What is OSI Model? 7 layers of the OSI Model Explained (2023)

Imagine you are on your computer and you want to send an image to your friend who is on a different computer. You can use a wire and connect both computers to transfer this image. But wait! There are some problems with this. How do you guarantee that the computer which your friend has can make sense of the data which is being sent to him? The cable will send data in the form of electric signals (0s and 1s). You need to follow a set of rules to convert your file data to a transferable form of 0s and 1s. Your friend's computer would also need to follow the same set of rules to recreate the image from the received binary data. This set of rules is what the OSI Model is all about.

You might be wondering - "Hey Gourav, Why did you include this in your Backend Development Series? We don't care about the OSI model in the backend. The OSI model is all about computer networks". Well, you are partly correct. As a software developer or software architect, there are actually situations where you can implement certain parts of code or design your system in a better way if you are aware of the underlying technology and how things work in computer networks, even though you do not actually use these inner details. So if you are someone who is a software developer or a computer networks engineer or someone who wants to know about about the OSI model, this blog is for you.

So, let's dive right in -

1. What is the OSI Model?

2. Who Developed The OSI Model?

3. The 7 layers of the OSI Model Explained

   1. What is a layer?

   2. OSI Model Layer 7: Application Layer

   3. OSI Model Layer 6: Presentation Layer

   4. OSI Model Layer 5: Session Layer

   5. OSI Model Layer 4: Transport Layer

   6. OSI Model Layer 3: Network Layer

   7. OSI Model Layer 2: Data Link Layer

   8. OSI Model Layer 1: Physical Layer

4. Comparison of the OSI model to the TCP/IP model

5. How to remember the OSI Model 7 layers – Mnemonic tricks

6. My thoughts and Conclusion - Why does the OSI model matter?

1. What is the OSI Model?

OSI Model in computer networks

OSI stands for Open Systems Interconnection. It can be defined as a conceptual framework that maps the various functions of a communication system in seven layers. The International Organization for Standardization (ISO) defines these layers and what each layer does. In layman's terms, the OSI model basically ensures that different computer systems send information to each other in a standardized way. Once you learn the OSI model, you will be able to relate to and appreciate more how the Internet works.

2. Who Developed The OSI Model?

The OSI (or Open Systems Interconnection) model was invented in 1984 by the International Standardization Organization - ISO and contains 7 layers namely- The physical layer, Data Link layer, Network layer, Transport layer, Session layer, Presentation layer, and Application layer.

Each layer can have its own set of protocols. The OSI (or Open Systems Interconnection) model is an industry effort that aims to get participants in the industry (hosting vendors, ISPs, and even individuals) to agree on common network standards. Luckily, this standardization also means that there is a higher chance of seamless interoperability across different vendors' networks - which helps everyone!
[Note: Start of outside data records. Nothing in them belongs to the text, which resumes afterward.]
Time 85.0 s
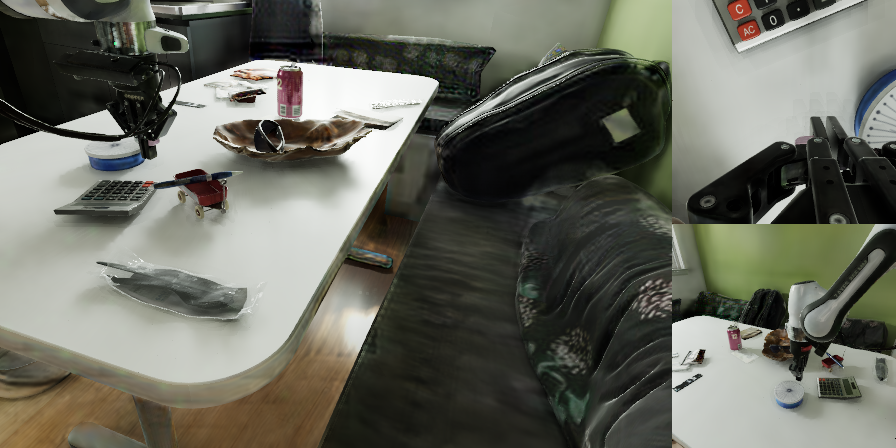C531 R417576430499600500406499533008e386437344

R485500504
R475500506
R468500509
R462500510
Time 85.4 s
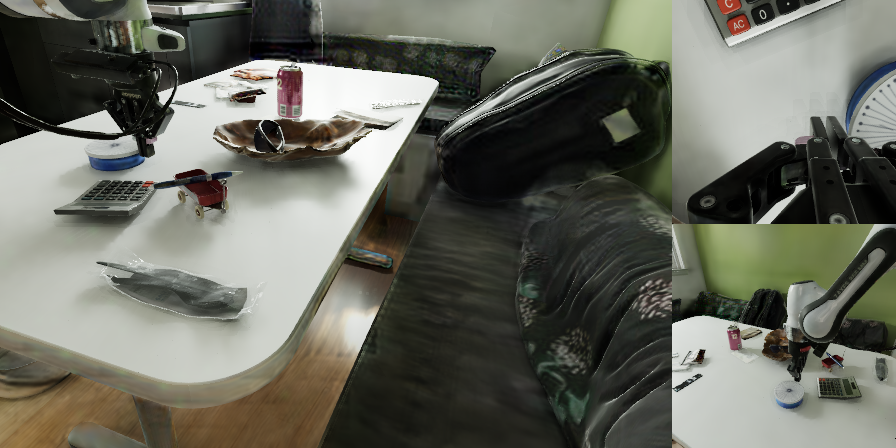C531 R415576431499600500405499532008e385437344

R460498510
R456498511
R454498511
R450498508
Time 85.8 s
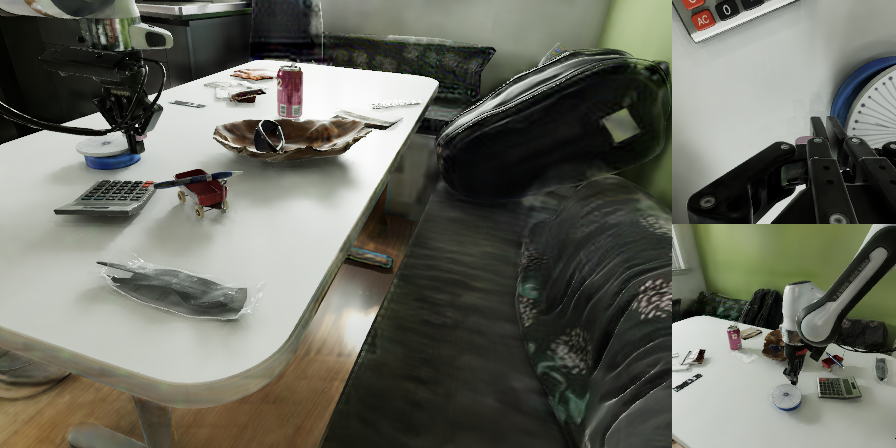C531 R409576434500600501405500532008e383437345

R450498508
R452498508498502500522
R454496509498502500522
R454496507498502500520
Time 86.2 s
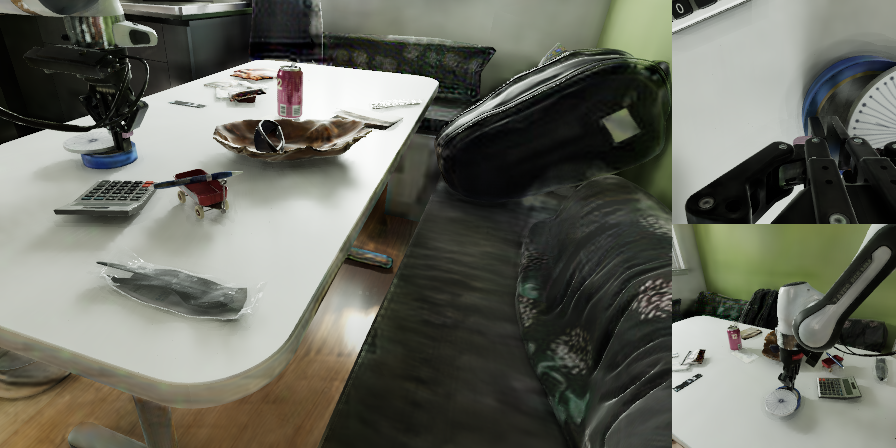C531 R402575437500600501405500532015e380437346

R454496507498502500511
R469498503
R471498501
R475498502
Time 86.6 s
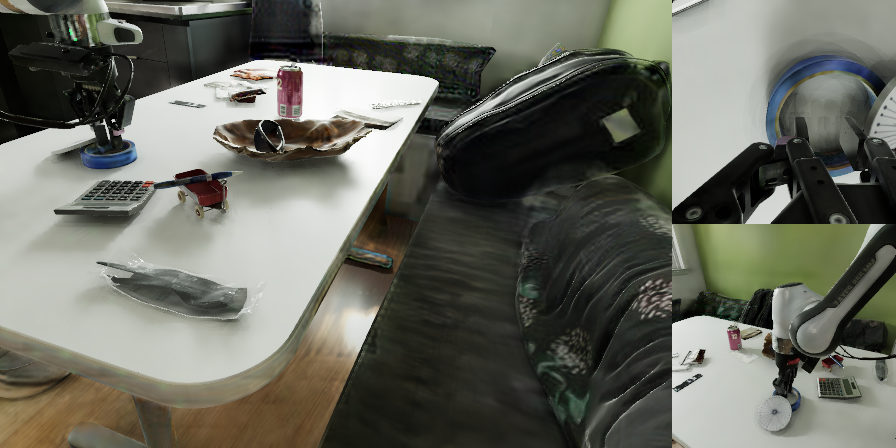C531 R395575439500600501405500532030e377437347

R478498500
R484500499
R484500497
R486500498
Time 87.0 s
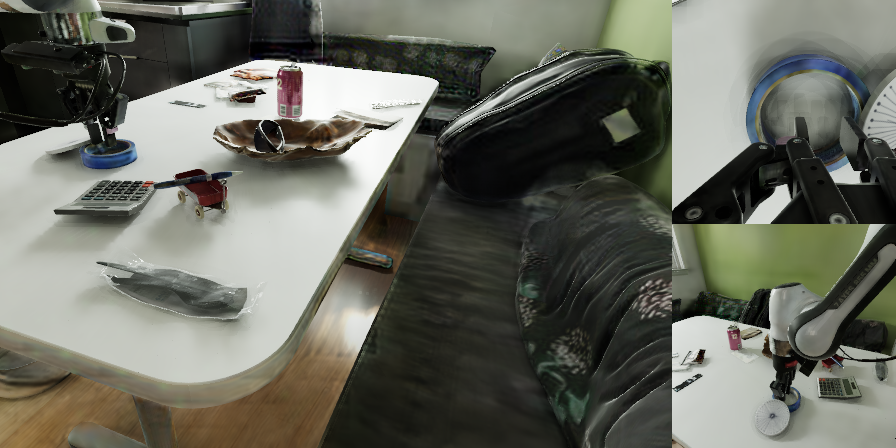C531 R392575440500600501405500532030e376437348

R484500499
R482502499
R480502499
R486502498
3. The 7 layers of the OSI Model Explained

OSI Model 7-layered Architecture

What is a layer?

A layer can be thought of as a logical way of grouping behaviors of the network. In the OSI model, the layers are organized from the least physical or tangible to the most tangible form.

Every layer actually comprises a set of protocols that help to ensure standardization while data transferring.

Just to be clear, the OSI model is the conceptualization of how communication should happen, and not the actual strict rules. As mentioned, the OSI model consists of 7 layers. Let's look at them one by one as to how data flows through the OSI Model.

Spoiler Alert! These are the 7 layers of the OSI model.

I will start with the topmost layer, the application layer.

OSI Model Layer 7: Application Layer

As the name suggests, the application layer is used by computer applications that require communication over the internet. Some examples of these applications would include

Browsers like - Google Chrome, Firefox, Opera, etc., or Video Chat applications like Zoom, Google Meet, etc. Social Media applications like Facebook, Twitter, etc.

These applications use the protocols which belong to the Application Layer. For example, they use protocols like HTTP/HTTPS to surf the internet. HTTP/HTTPS is just one example. There are so many protocols like Telnet, POP3, FTP, DHCP, NNTP, SMTP, and SSH. All these protocols together comprise the Application Layer.

The above-mentioned protocols form the basis of many services which are utilized by these applications. For example

• HTTP/HTTPS (Hypertext Transfer Protocol / Secure) - Used for browsing the web. Mostly used by web browsers.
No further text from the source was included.